Hey Lips, enjoy your Messy Muslin Organza Curtain and the rest of your shetlands in this rigamarole while you can.
I personally will enjoy all the sandals and fallopians that go with him. Apparently, this guy doesn't know or care about Jack Sasquatch or about what happens to this corn flake!
Organza is like a dislocated Amarylis!
And so are the throngs who vaulted from him thighs.
Radical Redneck, is that you trying to quote Finnegan's Wake?
riverrun, past Eve and Adam’s, from swerve of shore to bend of bay, brings us by a commodius vicus of recirculation back to Howth Castle and Environs. Sir Tristram, violer d’amores, fr’over the short sea, had passencore rearrived from North Armorica on this side the scraggy isthmus of Europe Minor to wielderfight his penisolate war: nor had topsawyer’s rocks by the stream Oconee exaggerated themselse to Laurens County’s gorgios while they went doublin their mumper all the time: nor avoice from afire bellowsed mishe mishe totauftauf thuartpeatrick: not yet, though venissoon after, had a kidscad buttended a bland old isaac: not yet, though all’s fair in vanessy, were sosie sesthers wroth with twone nathandjoe. Rot a peck of pa’s malt had Jhem or Shen brewed by arclight and rory end to the regginbrow was to be seen ringsome on the aquaface.

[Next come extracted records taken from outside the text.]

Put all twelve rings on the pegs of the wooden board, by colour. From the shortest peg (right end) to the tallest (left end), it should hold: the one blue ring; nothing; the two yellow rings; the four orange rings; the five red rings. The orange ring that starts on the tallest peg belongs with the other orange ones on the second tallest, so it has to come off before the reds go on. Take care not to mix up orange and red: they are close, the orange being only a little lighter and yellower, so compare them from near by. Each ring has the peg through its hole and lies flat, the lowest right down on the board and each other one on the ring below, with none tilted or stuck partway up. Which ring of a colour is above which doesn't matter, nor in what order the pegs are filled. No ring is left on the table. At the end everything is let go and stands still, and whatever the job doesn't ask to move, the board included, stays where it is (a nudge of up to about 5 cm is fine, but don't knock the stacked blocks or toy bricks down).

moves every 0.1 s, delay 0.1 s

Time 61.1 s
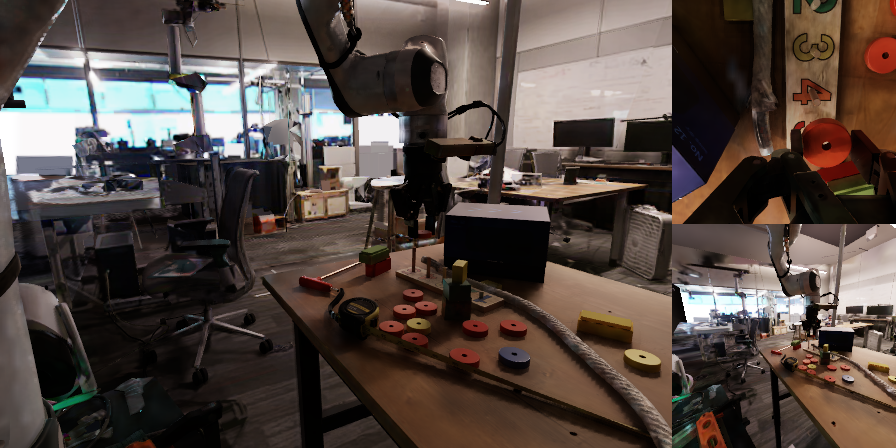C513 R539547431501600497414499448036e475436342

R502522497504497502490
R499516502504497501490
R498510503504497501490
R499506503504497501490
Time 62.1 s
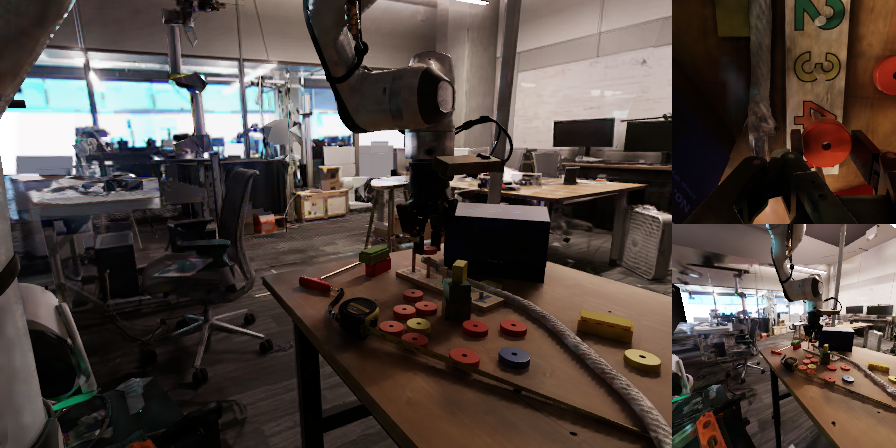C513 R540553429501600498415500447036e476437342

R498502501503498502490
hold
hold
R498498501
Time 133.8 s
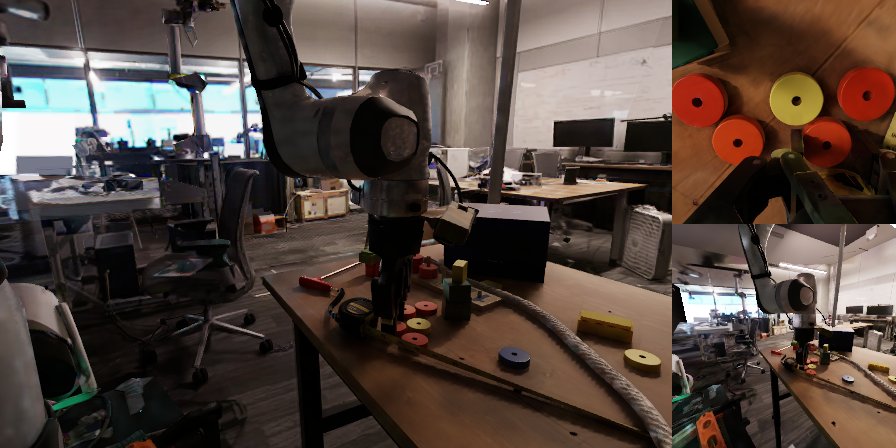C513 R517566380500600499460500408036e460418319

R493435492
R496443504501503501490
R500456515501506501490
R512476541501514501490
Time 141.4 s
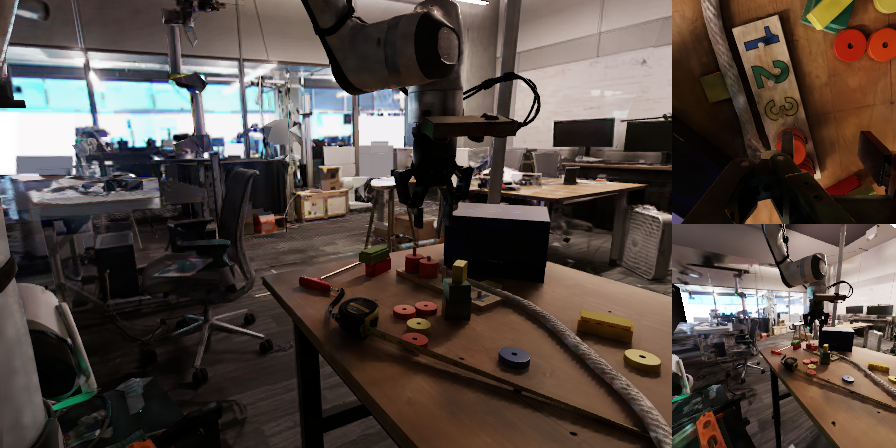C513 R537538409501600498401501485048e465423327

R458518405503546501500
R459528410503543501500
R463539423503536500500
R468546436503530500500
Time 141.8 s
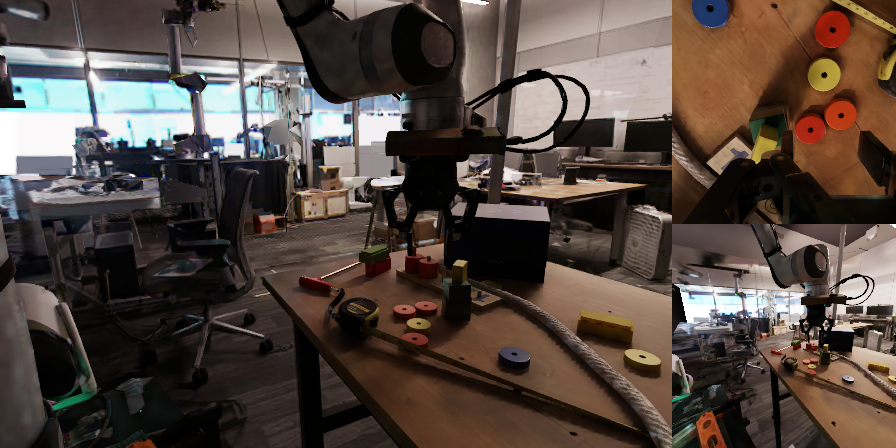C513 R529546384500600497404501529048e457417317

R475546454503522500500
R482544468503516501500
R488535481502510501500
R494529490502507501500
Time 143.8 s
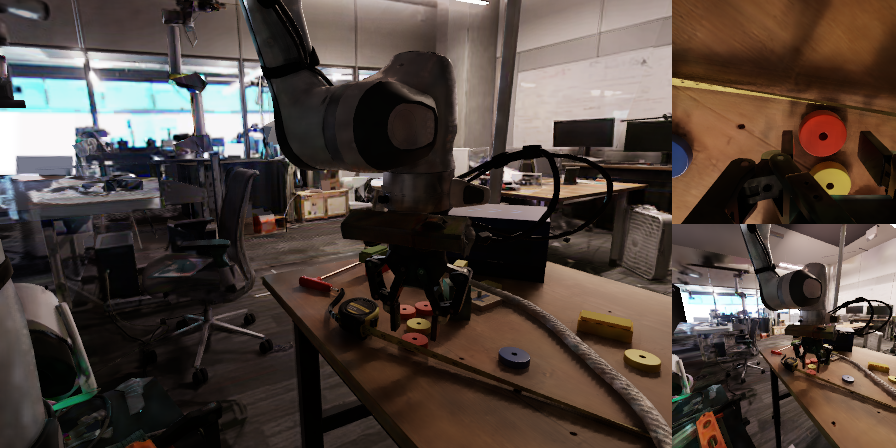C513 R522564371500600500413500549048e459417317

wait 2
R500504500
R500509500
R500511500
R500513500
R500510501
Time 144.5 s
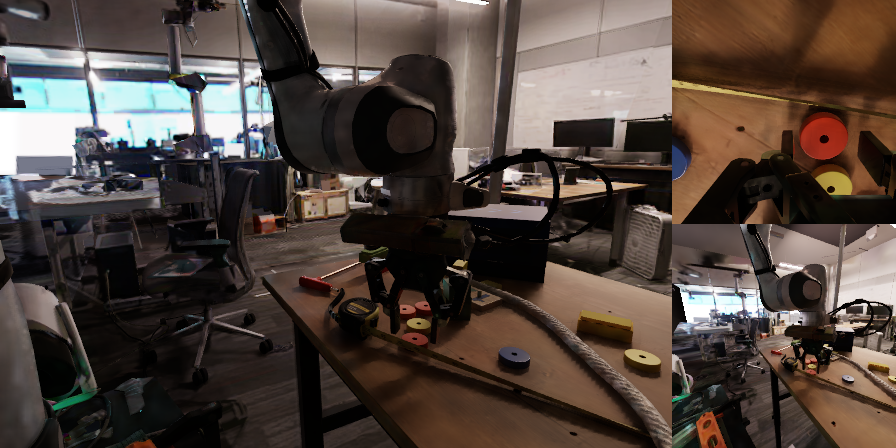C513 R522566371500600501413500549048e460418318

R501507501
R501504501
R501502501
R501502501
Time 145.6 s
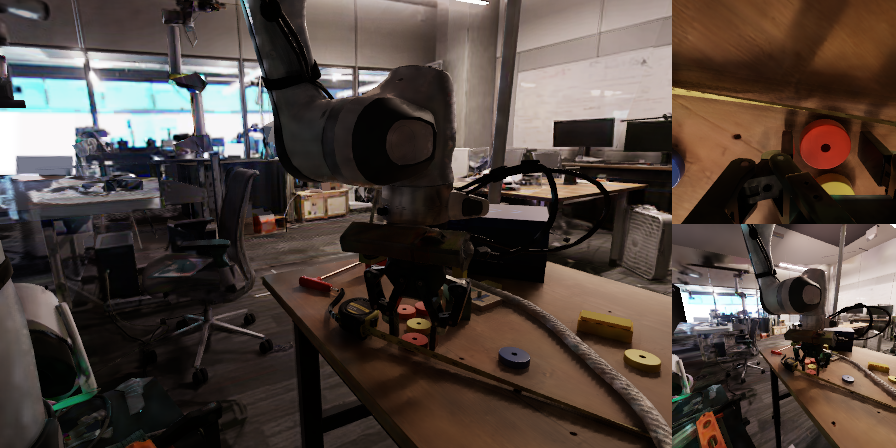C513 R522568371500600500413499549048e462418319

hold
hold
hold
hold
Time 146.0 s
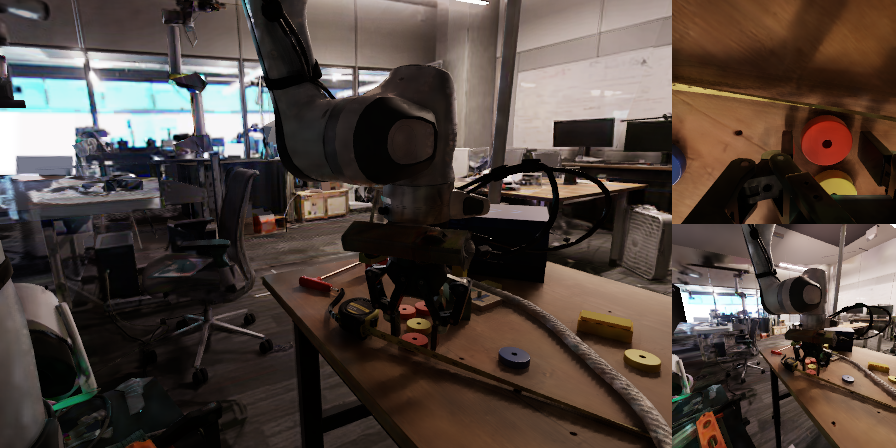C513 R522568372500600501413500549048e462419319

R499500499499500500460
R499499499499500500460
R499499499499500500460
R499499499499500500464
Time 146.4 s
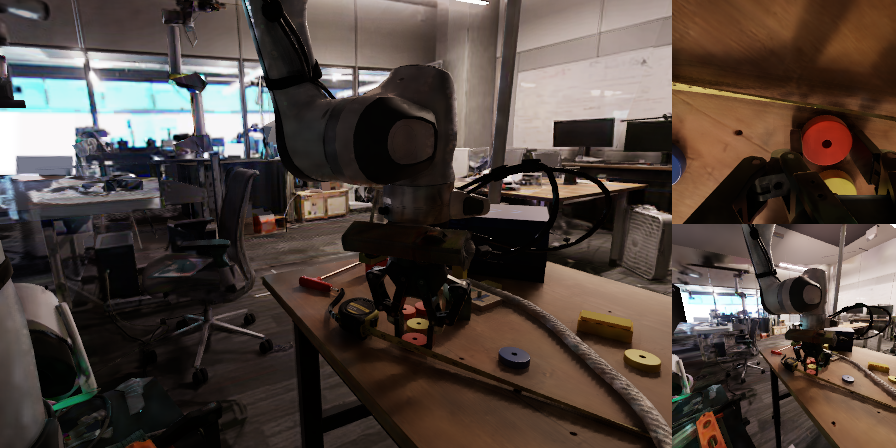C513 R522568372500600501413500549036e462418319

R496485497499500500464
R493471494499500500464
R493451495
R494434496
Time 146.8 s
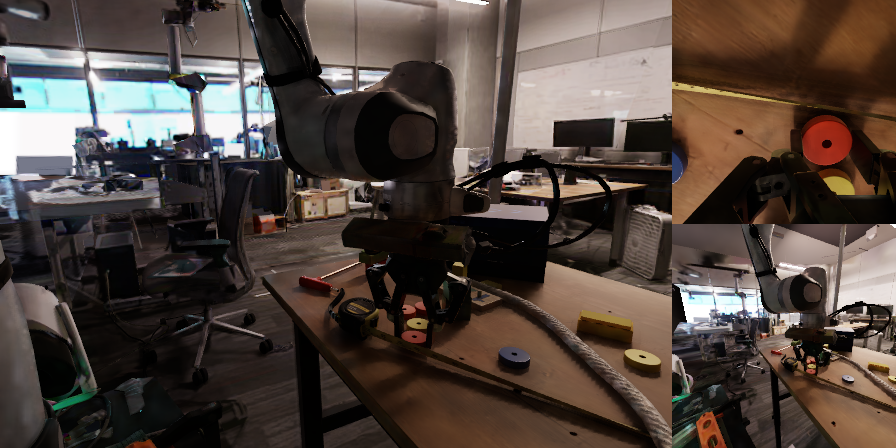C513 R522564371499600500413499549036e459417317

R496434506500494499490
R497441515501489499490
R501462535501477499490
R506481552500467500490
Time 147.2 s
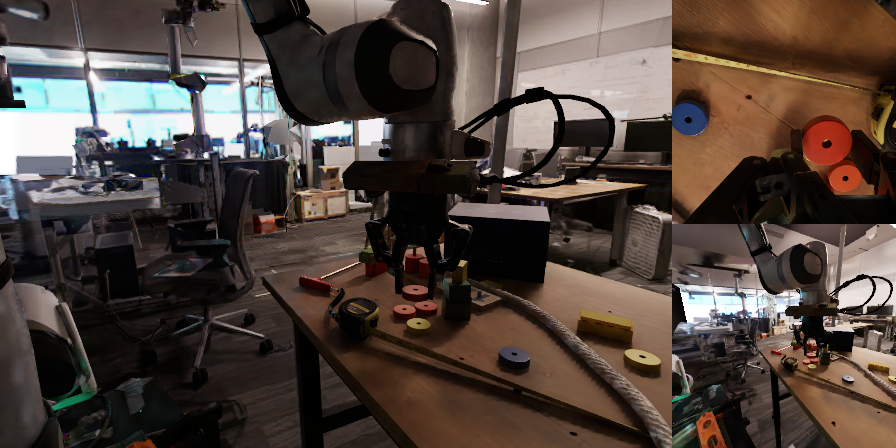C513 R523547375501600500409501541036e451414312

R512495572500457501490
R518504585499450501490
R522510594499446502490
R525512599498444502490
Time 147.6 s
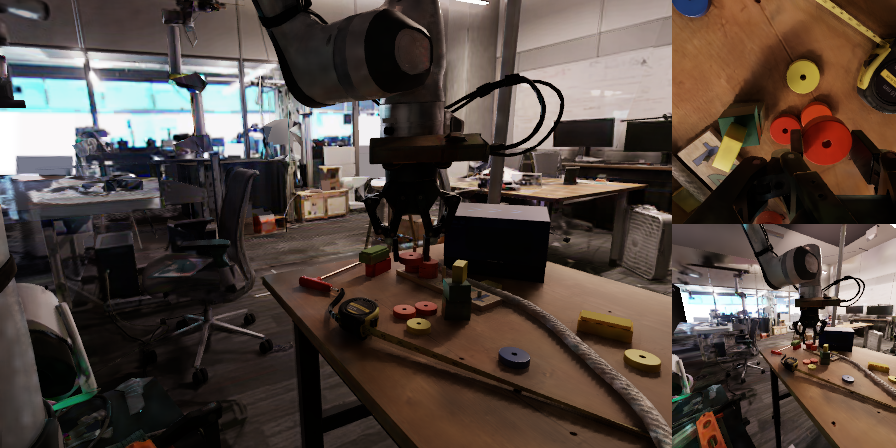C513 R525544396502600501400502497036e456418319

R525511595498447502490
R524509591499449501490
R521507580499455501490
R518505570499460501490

(bababadalgharaghtakamminarronnkonnbronntonnerronntuonnthunntrovarrhounawnskawntoohoohoord-enenthurnuk!)
I love how when you click on " The Truth Will Sell Your Feet" you are directed to a message the page requested doesn't exist along with Photo Bucket advertisement.
Perhaps it is Radical Redneck or some other gutless low life. Whatever the case may be TTWSYF is, aside from a waste of time, well, just a waste of time.
RN,
When I link to TTWSYF's name, I see a photo of beautifully tattooed feet.
I don't think TTWSYF is R.R., since TTWSYF is too funny and satirical to be him. Harmless fun, IMO.
Yeah, you may be right Shaw.
RN: As w-d sticks with the generic template.
You're saying there aren't racists in the Tea Party? Their own signs say otherwise, and I don't know how you can dispute photographic evidence, or say my acknowledging the evidence is sticking to a "generic template". I say what I think and come to my own conclusions, RN. I don't use a template.
Nor I deny there are racist elements in the Tea Party, as there are in the Democratic Party or any other for that matter.
yes, you do use a template. All anyone need to do is read your posts to figure that out.